Partindo da compreensão de que a evolução das forças produtivas enseja
sempre mais a exploração dos trabalhadores, Marx chega à conclusão nos seus
estudos sobre a maquinaria que a mesma se “destina a baratear a mercadoria e a
encurtar a parte da jornada de trabalho que o trabalhador precisa para si mesmo, a
fim de encompridar a outra parte da sua jornada de trabalho que ele dá de graça
para o capitalista” [3]. Em sua interpretação, a maquinaria da grande indústria está
associada à produção da mais-valia, particularmente da mais-valia relativa. Marx faz
uma distinção entre mais-valia absoluta e mais-valia relativa, a primeira é produzida
pelo prolongamento físico da jornada de trabalho e a segunda se faz pelo
barateamento da força de trabalho, abreviando-se a parte da jornada destinada à
produção. Isso se faz, sobretudo através do desenvolvimento da maquinaria.
Ainda mais. Marx revela que a maquinaria sofistica a divisão social do
trabalho tributária do período artesanal e da manufatura. E essa não é uma
mudança qualquer. A maquinaria assume um significado revolucionário nas forças
produtivas e o núcleo central dessa transformação reside no fato de que, por meio
da intervenção da técnica e da ciência no processo de trabalho tem-se a completa
expropriação do saber do trabalhador no processo produtivo.
A maquinaria na opinião de Marx significa uma ruptura da base material e do
controle do trabalhador sobre o processo de trabalho. O trabalho que se realiza tem
a sua autonomia reduzida – considerando-se que já está prescrito. Na manufatura,
“a articulação do processo social de trabalho é puramente subjetiva, combinação de
trabalhadores parciais; no sistema de máquinas, a grande indústria tem um
organismo de produção inteiramente objetivo, que o operário já encontra pronto,
como condição de produção material”, destaca Marx [4]. Na expressão de Marx,
tem-se a subordinação do trabalhador à maquinaria que “confisca toda a livre
atividade corpórea e espiritual”.
Em que pese a possível e aparente demonização de Marx às máquinas-
ferramentas, é um equívoco considerar sua crítica descontextualizada do seu
método – o materialismo dialético.
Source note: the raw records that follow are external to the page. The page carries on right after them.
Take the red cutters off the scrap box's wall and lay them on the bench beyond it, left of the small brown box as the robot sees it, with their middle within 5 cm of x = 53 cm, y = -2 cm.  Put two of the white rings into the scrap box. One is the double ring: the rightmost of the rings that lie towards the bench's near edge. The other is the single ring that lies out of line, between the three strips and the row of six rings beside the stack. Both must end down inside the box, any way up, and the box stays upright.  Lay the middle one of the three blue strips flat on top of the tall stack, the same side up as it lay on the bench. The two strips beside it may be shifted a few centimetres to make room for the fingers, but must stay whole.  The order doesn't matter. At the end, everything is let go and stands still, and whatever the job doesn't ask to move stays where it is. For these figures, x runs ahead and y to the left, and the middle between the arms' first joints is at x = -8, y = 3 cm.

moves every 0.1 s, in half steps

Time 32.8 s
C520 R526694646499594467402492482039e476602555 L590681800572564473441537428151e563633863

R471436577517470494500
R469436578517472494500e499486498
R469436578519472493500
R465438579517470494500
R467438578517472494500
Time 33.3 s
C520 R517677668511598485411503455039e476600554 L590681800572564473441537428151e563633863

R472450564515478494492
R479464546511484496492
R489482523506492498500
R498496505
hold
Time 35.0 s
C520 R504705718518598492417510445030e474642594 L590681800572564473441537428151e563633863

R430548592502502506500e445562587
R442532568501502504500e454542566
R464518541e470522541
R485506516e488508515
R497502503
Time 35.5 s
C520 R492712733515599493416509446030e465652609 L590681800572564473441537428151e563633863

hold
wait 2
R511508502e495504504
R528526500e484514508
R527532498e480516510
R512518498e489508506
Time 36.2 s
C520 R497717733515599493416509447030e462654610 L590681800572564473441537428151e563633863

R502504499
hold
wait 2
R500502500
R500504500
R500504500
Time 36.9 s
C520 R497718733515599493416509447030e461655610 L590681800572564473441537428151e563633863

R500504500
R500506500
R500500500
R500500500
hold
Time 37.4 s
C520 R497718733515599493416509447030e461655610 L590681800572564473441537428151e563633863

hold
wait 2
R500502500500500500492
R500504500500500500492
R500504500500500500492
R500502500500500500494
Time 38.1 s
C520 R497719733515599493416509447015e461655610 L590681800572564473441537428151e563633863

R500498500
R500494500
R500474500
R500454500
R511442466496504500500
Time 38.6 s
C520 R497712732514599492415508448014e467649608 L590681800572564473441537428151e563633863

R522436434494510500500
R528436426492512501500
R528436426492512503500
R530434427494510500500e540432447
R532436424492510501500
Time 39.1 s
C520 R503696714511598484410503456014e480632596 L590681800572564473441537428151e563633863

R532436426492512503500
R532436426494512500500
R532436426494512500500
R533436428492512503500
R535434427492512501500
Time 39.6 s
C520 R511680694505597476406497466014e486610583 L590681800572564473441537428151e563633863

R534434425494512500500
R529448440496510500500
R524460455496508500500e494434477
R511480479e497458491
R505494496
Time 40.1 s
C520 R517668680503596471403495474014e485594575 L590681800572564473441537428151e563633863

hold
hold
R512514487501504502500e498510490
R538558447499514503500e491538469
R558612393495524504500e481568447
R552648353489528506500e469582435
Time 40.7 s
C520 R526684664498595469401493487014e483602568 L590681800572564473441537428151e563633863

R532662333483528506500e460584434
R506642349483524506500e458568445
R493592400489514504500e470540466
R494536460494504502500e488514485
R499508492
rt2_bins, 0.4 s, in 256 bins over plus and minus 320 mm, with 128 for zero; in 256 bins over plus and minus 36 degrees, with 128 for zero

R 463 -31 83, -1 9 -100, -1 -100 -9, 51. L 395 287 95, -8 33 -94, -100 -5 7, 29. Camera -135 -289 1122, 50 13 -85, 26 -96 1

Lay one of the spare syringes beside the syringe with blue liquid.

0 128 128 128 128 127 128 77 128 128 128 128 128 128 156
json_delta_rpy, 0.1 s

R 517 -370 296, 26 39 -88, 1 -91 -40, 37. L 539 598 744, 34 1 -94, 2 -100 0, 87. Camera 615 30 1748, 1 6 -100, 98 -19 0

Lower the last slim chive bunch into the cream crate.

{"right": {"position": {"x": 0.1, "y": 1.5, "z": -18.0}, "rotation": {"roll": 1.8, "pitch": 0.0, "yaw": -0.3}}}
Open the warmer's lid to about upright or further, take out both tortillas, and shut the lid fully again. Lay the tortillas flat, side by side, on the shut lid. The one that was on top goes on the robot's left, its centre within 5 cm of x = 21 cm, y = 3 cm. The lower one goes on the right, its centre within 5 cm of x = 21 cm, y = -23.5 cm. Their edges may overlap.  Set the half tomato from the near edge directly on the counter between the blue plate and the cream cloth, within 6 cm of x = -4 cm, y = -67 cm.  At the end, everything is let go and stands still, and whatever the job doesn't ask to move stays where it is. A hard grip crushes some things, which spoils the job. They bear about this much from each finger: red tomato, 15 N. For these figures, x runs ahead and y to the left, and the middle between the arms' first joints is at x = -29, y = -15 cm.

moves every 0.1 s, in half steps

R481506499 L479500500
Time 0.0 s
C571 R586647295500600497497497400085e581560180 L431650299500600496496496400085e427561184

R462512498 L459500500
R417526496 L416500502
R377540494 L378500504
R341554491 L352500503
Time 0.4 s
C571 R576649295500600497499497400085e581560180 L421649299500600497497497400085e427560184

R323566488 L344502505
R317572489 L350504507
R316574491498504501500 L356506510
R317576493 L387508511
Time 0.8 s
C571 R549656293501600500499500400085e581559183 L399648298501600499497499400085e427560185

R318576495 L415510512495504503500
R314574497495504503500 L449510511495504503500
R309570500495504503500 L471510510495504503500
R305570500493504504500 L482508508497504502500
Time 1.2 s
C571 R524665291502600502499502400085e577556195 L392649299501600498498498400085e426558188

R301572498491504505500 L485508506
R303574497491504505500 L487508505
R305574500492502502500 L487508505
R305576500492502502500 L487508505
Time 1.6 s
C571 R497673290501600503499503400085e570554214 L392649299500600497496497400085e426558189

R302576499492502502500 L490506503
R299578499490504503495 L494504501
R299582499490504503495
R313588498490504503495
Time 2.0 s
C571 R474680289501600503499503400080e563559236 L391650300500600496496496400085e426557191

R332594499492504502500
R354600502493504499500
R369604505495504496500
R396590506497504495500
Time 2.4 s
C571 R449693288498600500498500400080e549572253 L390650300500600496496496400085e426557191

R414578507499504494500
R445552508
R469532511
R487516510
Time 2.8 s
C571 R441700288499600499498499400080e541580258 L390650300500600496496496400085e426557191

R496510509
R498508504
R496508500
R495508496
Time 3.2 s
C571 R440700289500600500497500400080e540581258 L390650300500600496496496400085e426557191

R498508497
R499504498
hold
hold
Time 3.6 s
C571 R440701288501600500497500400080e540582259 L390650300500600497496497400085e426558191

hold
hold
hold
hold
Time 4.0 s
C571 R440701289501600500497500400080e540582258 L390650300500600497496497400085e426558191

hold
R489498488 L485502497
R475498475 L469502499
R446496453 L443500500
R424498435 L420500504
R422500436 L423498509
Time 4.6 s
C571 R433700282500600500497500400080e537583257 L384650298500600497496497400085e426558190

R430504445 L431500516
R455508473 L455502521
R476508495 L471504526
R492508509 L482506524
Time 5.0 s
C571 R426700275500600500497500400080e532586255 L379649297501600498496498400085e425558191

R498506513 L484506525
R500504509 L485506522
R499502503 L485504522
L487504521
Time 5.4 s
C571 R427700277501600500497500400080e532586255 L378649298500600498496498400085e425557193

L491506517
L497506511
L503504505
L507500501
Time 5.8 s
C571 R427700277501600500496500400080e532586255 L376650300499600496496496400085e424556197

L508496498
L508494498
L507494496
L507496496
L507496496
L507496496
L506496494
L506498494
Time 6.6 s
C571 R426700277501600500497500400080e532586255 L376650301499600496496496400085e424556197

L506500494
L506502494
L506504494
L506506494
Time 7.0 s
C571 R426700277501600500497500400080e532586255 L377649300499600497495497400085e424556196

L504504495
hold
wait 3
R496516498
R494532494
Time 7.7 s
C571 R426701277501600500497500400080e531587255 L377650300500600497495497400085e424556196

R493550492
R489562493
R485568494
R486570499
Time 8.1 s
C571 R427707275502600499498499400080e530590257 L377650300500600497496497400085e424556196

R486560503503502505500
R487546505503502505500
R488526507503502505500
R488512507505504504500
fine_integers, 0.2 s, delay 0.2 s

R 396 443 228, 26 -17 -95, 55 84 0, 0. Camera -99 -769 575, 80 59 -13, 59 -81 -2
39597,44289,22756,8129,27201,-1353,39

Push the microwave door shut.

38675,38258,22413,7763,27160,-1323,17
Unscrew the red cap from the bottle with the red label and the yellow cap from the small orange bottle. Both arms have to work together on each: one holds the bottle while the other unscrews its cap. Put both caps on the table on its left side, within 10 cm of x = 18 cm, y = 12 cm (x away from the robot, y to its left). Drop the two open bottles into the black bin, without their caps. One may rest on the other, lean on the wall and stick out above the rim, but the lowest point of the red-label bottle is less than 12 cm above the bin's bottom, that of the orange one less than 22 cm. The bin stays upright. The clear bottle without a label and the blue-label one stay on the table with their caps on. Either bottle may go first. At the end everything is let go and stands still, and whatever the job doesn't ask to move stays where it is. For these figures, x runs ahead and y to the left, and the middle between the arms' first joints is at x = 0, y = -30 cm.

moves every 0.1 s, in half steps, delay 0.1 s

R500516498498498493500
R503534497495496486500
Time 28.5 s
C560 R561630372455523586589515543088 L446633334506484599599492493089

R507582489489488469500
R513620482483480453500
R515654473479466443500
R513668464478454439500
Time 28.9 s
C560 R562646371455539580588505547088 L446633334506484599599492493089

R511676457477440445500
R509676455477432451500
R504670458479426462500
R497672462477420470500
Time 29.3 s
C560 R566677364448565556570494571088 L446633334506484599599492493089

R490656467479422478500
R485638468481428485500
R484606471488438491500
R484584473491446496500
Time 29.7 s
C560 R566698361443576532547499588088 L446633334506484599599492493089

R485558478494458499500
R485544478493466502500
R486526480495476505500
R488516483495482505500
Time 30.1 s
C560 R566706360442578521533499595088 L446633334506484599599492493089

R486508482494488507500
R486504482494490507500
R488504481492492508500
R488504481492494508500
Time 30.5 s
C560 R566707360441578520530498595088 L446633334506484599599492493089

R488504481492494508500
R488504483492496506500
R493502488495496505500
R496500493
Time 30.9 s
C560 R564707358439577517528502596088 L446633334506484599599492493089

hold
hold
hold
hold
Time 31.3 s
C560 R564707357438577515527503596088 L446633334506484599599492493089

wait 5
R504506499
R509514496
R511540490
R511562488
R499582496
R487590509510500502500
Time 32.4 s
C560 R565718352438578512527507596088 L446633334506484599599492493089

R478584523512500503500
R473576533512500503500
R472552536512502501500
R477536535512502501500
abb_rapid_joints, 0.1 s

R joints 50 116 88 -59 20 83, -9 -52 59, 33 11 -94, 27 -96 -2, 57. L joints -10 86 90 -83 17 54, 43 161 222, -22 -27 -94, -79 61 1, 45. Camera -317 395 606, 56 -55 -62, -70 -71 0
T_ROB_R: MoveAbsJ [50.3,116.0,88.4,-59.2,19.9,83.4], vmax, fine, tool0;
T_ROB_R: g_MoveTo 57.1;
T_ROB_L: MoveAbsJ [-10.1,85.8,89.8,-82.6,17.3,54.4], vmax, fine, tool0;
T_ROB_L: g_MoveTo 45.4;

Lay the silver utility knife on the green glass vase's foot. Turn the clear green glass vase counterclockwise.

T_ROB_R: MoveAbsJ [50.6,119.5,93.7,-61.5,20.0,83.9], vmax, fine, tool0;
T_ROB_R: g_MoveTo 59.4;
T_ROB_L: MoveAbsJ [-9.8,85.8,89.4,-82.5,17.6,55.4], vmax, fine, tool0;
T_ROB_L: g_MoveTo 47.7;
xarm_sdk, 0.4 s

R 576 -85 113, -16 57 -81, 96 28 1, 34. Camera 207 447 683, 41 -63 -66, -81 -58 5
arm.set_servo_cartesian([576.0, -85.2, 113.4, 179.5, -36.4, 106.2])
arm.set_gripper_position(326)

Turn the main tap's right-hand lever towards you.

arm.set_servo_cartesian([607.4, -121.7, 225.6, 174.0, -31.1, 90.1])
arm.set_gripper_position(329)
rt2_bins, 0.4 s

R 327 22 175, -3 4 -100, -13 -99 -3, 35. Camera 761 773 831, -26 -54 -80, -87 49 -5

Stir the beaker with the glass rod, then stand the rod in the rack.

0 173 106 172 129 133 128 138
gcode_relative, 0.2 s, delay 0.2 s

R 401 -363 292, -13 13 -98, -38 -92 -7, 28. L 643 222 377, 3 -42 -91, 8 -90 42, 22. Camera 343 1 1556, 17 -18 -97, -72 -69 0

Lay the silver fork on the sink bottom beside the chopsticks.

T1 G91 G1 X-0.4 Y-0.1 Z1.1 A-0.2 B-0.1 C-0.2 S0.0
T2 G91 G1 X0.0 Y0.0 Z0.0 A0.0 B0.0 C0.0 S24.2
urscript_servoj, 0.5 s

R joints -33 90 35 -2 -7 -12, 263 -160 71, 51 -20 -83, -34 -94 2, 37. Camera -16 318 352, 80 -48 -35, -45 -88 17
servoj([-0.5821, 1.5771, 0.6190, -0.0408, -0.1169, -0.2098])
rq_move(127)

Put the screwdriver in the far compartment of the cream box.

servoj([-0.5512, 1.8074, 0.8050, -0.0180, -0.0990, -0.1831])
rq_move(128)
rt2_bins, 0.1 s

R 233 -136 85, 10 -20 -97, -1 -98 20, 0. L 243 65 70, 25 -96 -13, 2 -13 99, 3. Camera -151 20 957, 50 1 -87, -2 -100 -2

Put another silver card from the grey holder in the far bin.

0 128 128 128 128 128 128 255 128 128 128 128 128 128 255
A partir desse método, percebe-se que o
desenvolvimento dos meios técnicos é condição necessária para o surgimento do
conceito de classe social. É o desenvolvimento das forças produtivas e o
amadurecimento do capitalismo que possibilitam a irrupção de um novo ator social
no cenário da sociedade industrial, como a propósito se lê nos Grundrisse: “Se a
sociedade, tal como é, não contivesse, ocultas, as condições materiais de produção
e circulação necessárias a uma sociedade sem classes, todas as tentativas de criá-
la seriam quixotescas” [5].
A breve digressão, valendo-se de Marx sobre o papel desempenhado pela
maquinaria no nascedouro da Revolução Industrial tem como objetivo destacar o
lugar transformador da Quarta Revolução Industrial. Estamos num processo similar
ao que Marx acompanhou. Assim como a Revolução Industrial deixou para trás o
mundo rural, a Revolução 4.0 em curso desorganizará radicalmente a sociedade que
conhecemos, particularmente no mundo do trabalho. Caminhamos celeremente para
o esgotamento da sociedade industrial/salarial. O que hoje é hegemônico será visto
amanhã apenas como vestígios.
Estudar, conhecer e interpretar o que é essa Revolução permitirá uma
intervenção ‘política’ mais adequada e correta. É isso que Marx nos ensina, é isso
que ele fez. Dissecou as entranhas e os mecanismos do nascedouro da Revolução
Industrial para indicar aos subordinados chaves de leitura que indicassem a
resistência e a luta por dignidade.

Notas:

1 - MARX, Karl. A Miséria da filosofia (1985). São Paulo, Coleção Bases:


Global Editora, p. 106.
2 - MARX, Karl; ENGELS, Friedrich (1988). Manifesto Comunista. São Paulo:
Boitempo, p. 43.
3- MARX, Karl. O Capital - vol. II, 3ª Ed (1985), São Paulo, Nova Cultura, p.
07.
4 - ________. O Capital - vol. II, 3ª Ed (1985), São Paulo, Nova Cultura, p. 17.
5 - ROSDOLSKI, Roman (2001). Gênese e estrutura de O capital de Karl
Marx. Rio de Janeiro: Contraponto, p. 353.